Philosophy returns because people sense that official languages do not tell the truth. They want another grammar. They want to ask what justice means when the law is weak; what freedom means when speech is dangerous; what faith means when religion polices thought; what masculinity means when men feel powerful in speech and powerless in life; what education means when it produces credentials without formation; what Pakistan means when history is taught as obedience.

Many online philosophy channels deepen confusion. Some launder reactionary politics through intellectual vocabulary. Some make thought more authoritarian by dressing certainty in the language of depth. But the appetite indicts the institutions that failed them. People do not search so desperately for words of judgment when school, university, media, mosque, family, and state have done their work.

The old elite answer to this search is contempt. It mocks the YouTube listener, the Urdu autodidact, the overexcited young man with Nietzsche on his screen, the girl watching feminist commentary in secret, the religious student trying to reconcile physics and revelation, the ex-Muslim testing forbidden thoughts through anonymous channels. This contempt misses the point. The boom does not prove that Pakistan has suddenly become philosophical. It proves that philosophy was withheld too long, then returned through a medium built for attention capture. The task now is to distinguish inquiry from performance, judgment from appetite, and vernacular access from new forms of authority.

Naqvi’s word lets us name the central stake. Sanjeedgi is not intensity.

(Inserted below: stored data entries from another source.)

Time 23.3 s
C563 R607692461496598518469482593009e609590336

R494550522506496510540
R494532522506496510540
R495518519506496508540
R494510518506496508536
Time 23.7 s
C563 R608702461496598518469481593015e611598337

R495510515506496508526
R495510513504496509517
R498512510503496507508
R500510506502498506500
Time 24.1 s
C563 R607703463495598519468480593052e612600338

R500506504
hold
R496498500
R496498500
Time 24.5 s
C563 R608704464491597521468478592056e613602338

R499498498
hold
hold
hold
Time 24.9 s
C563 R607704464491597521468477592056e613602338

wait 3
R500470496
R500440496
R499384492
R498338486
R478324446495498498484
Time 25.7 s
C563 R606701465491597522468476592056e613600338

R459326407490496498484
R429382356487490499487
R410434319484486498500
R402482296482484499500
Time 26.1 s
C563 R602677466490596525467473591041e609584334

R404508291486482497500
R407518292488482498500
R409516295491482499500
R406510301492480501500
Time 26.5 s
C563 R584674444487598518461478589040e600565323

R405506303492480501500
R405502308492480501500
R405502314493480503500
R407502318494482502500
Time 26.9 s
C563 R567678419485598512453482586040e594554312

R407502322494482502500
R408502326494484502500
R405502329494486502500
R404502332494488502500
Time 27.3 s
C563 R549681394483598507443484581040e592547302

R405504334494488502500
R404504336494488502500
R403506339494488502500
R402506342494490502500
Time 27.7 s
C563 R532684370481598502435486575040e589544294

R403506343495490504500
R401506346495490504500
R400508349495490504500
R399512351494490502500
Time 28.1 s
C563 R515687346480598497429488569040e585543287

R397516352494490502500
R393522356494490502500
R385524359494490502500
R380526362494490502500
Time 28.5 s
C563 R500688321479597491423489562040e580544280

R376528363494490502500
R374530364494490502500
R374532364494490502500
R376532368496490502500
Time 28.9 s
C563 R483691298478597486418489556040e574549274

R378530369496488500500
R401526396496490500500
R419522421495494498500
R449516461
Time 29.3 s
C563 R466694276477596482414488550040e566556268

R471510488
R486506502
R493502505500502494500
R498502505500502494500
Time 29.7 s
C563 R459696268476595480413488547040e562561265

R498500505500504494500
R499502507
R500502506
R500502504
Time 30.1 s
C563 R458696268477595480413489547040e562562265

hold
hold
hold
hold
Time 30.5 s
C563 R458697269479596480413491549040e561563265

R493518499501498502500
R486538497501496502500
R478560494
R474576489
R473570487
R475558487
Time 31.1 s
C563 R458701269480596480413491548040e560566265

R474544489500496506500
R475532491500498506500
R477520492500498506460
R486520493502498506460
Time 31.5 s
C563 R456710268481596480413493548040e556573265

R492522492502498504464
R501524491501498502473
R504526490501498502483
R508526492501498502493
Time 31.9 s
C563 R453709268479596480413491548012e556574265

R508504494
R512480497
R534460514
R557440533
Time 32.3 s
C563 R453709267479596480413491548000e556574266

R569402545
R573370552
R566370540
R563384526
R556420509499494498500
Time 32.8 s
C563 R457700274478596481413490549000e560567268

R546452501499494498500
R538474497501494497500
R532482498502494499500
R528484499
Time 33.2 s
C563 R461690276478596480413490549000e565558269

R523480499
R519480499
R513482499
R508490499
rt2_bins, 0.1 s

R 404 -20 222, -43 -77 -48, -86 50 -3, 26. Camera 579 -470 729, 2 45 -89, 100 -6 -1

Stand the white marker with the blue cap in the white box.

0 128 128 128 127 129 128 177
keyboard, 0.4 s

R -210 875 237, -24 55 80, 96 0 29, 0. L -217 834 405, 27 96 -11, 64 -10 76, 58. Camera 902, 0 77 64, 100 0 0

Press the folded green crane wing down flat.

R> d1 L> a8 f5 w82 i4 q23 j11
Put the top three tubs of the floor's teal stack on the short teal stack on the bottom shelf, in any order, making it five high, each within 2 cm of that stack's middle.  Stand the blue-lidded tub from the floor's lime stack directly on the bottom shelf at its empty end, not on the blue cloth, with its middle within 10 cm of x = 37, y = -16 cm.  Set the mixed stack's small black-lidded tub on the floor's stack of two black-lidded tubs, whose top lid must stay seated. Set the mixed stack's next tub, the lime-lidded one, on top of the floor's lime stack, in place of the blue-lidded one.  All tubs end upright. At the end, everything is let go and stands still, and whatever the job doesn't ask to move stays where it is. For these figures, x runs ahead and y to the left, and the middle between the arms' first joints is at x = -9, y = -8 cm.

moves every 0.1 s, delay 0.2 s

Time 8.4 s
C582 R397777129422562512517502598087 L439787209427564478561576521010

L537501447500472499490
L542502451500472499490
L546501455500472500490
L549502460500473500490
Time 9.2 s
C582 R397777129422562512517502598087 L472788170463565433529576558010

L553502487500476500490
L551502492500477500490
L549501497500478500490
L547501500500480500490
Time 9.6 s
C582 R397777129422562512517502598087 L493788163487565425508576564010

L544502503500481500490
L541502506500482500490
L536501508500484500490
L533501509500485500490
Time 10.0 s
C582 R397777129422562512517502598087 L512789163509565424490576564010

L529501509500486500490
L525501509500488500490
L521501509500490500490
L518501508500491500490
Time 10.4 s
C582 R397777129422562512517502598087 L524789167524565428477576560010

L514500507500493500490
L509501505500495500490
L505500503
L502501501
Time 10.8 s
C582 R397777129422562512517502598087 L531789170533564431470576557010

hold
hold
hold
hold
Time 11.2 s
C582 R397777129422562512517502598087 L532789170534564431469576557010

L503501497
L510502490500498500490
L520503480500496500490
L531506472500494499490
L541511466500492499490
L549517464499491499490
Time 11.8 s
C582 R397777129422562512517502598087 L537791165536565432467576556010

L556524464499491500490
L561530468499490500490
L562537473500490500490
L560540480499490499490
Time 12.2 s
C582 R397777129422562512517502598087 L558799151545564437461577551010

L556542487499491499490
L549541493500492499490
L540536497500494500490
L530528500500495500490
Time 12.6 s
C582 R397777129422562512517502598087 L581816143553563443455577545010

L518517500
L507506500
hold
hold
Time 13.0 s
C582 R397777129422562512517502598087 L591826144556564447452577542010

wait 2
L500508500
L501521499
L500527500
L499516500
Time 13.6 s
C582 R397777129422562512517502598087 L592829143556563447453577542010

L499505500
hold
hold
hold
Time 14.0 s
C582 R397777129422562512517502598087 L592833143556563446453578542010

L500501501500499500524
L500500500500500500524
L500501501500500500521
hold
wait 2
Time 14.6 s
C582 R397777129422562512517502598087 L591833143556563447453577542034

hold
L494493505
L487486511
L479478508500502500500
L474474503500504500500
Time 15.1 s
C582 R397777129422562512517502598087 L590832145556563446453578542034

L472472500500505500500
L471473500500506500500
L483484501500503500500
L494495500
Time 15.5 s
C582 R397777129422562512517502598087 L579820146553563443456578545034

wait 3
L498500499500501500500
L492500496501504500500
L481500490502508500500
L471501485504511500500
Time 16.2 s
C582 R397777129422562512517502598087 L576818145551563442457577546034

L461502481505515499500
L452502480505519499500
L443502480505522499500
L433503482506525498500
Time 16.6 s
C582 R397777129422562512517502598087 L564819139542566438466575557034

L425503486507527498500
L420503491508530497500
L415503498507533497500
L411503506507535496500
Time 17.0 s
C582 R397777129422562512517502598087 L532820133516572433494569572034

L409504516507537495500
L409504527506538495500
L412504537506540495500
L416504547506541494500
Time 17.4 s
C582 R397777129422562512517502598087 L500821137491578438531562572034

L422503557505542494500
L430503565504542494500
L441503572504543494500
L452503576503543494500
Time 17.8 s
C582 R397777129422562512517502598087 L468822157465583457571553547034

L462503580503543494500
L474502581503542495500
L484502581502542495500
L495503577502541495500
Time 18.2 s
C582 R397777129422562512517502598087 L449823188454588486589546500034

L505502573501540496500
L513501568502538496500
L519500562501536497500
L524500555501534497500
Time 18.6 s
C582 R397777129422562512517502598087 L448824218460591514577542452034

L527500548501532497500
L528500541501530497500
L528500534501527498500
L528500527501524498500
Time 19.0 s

Pakistan has enough intensity: passionate speech, injured pride, denunciation, prophecy, grievance, moral heat. Sanjeedgi asks for something rarer: the capacity to remain with a difficult question without turning it too quickly into identity, insult, certainty, or performance.

That is why his graduation speech exceeds the occasion. It offers vocabulary for a generational search. The young are not simply asking for more content. They are asking for form. They want a way to order disillusionment without surrendering to cynicism.

Falsafa has gone viral because thought was evicted from the institutions meant to house it. In its place we now have a vernacular counter-university: alive, uneven, vain, serious, fraudulent, necessary. Pakistan is not witnessing philosophy as fashion. It is witnessing the return of seriousness through an unserious medium. That should unsettle universities, clerics, liberals, leftists, and English-speaking elites alike. A generation went looking for thought where it could find it. The question now is whether that search can become judgment, or whether the platform will teach it to love the sound of certainty more than the labour of thought.